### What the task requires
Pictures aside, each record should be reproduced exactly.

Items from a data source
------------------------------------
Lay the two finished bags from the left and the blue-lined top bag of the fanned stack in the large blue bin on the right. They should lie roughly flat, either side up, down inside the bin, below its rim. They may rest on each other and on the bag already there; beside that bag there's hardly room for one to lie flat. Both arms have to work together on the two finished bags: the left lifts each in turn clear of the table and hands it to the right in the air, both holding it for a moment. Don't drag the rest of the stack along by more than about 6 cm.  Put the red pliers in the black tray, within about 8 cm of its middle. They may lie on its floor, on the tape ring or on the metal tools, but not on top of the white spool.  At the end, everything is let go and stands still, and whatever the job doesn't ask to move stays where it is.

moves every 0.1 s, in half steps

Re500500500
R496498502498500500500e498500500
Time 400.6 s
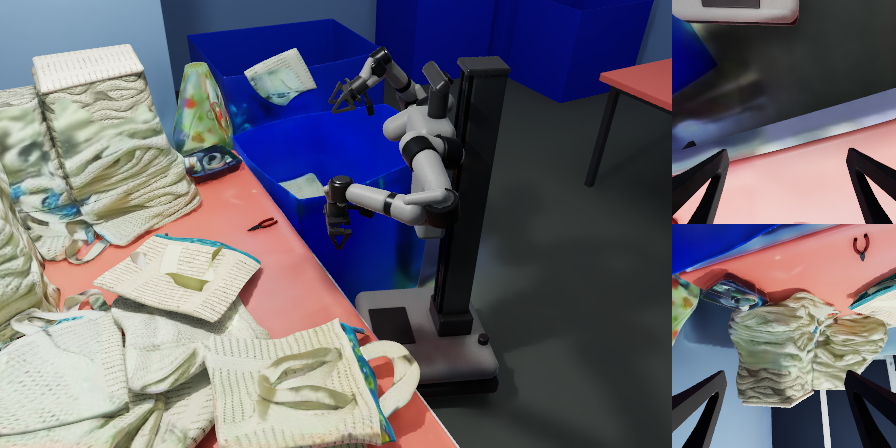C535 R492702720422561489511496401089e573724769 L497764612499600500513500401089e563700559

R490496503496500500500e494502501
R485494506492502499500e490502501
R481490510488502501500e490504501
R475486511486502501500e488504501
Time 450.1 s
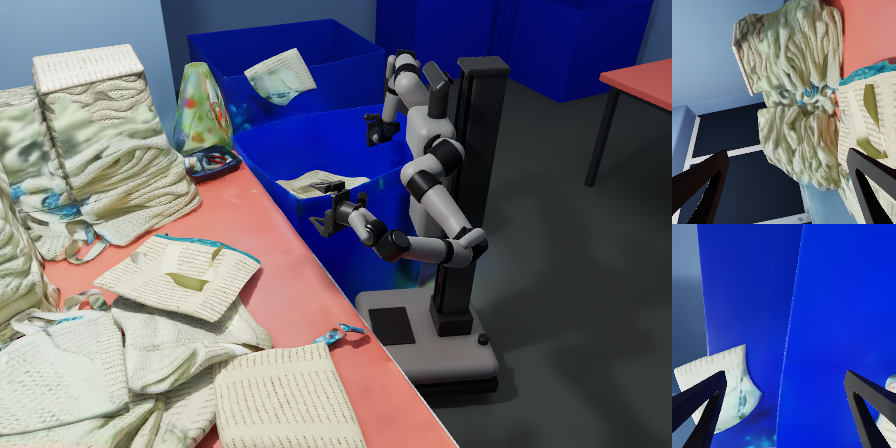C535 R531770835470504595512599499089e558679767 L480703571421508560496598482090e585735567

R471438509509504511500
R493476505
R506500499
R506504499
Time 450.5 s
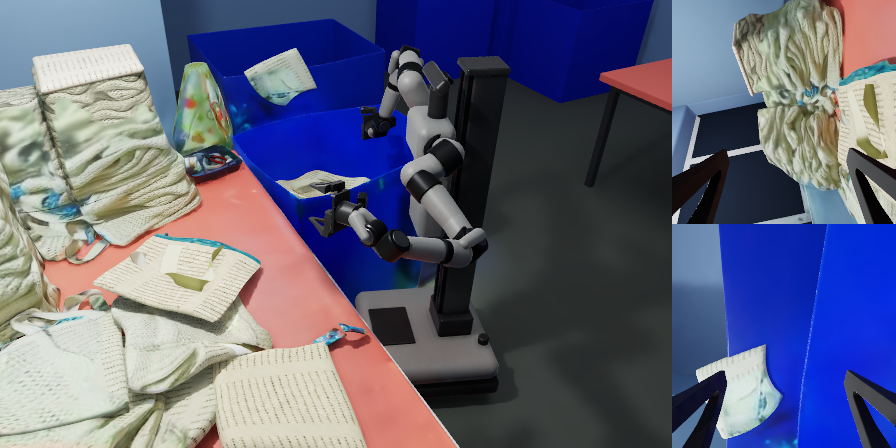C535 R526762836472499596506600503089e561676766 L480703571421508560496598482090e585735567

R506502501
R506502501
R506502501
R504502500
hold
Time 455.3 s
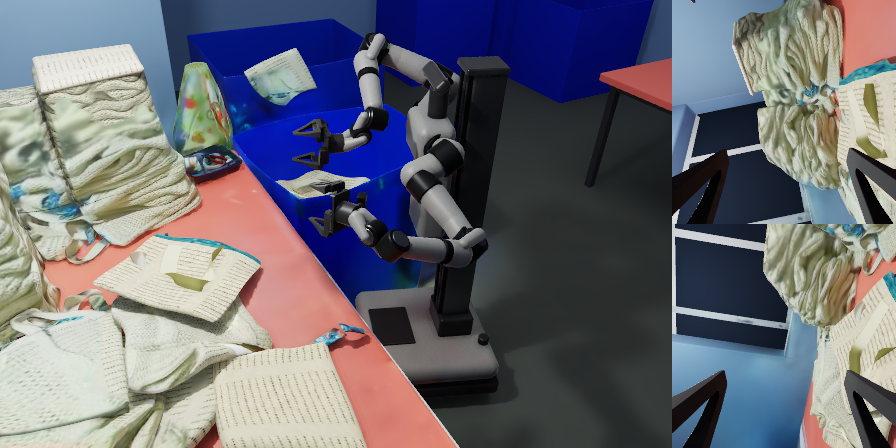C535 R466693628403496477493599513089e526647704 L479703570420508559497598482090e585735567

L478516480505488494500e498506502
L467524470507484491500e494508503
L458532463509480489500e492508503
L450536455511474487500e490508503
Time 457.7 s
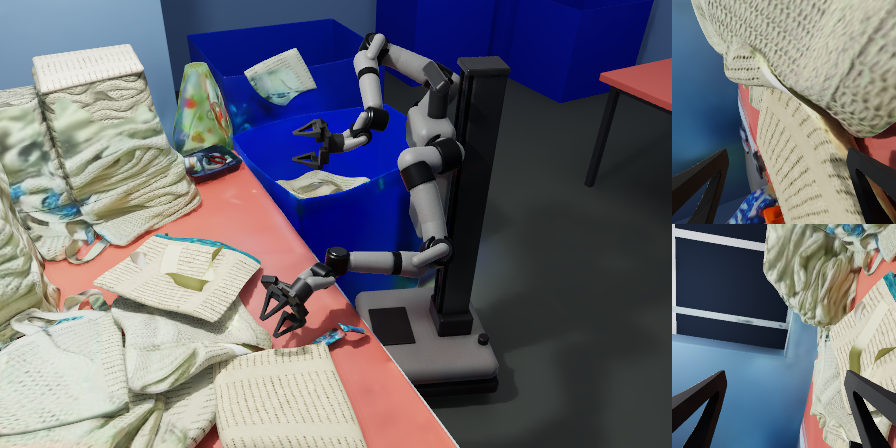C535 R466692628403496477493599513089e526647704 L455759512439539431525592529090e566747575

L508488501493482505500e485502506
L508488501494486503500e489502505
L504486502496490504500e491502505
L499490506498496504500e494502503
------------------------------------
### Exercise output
Lay the two finished bags from the left and the blue-lined top bag of the fanned stack in the large blue bin on the right. They should lie roughly flat, either side up, down inside the bin, below its rim. They may rest on each other and on the bag already there; beside that bag there's hardly room for one to lie flat. Both arms have to work together on the two finished bags: the left lifts each in turn clear of the table and hands it to the right in the air, both holding it for a moment. Don't drag the rest of the stack along by more than about 6 cm.  Put the red pliers in the black tray, within about 8 cm of its middle. They may lie on its floor, on the tape ring or on the metal tools, but not on top of the white spool.  At the end, everything is let go and stands still, and whatever the job doesn't ask to move stays where it is.

moves every 0.1 s, in half steps

Re500500500
R496498502498500500500e498500500
Time 400.6 s
C535 R492702720422561489511496401089e573724769 L497764612499600500513500401089e563700559

R490496503496500500500e494502501
R485494506492502499500e490502501
R481490510488502501500e490504501
R475486511486502501500e488504501
Time 450.1 s
C535 R531770835470504595512599499089e558679767 L480703571421508560496598482090e585735567

R471438509509504511500
R493476505
R506500499
R506504499
Time 450.5 s
C535 R526762836472499596506600503089e561676766 L480703571421508560496598482090e585735567

R506502501
R506502501
R506502501
R504502500
hold
Time 455.3 s
C535 R466693628403496477493599513089e526647704 L479703570420508559497598482090e585735567

L478516480505488494500e498506502
L467524470507484491500e494508503
L458532463509480489500e492508503
L450536455511474487500e490508503
Time 457.7 s
C535 R466692628403496477493599513089e526647704 L455759512439539431525592529090e566747575

L508488501493482505500e485502506
L508488501494486503500e489502505
L504486502496490504500e491502505
L499490506498496504500e494502503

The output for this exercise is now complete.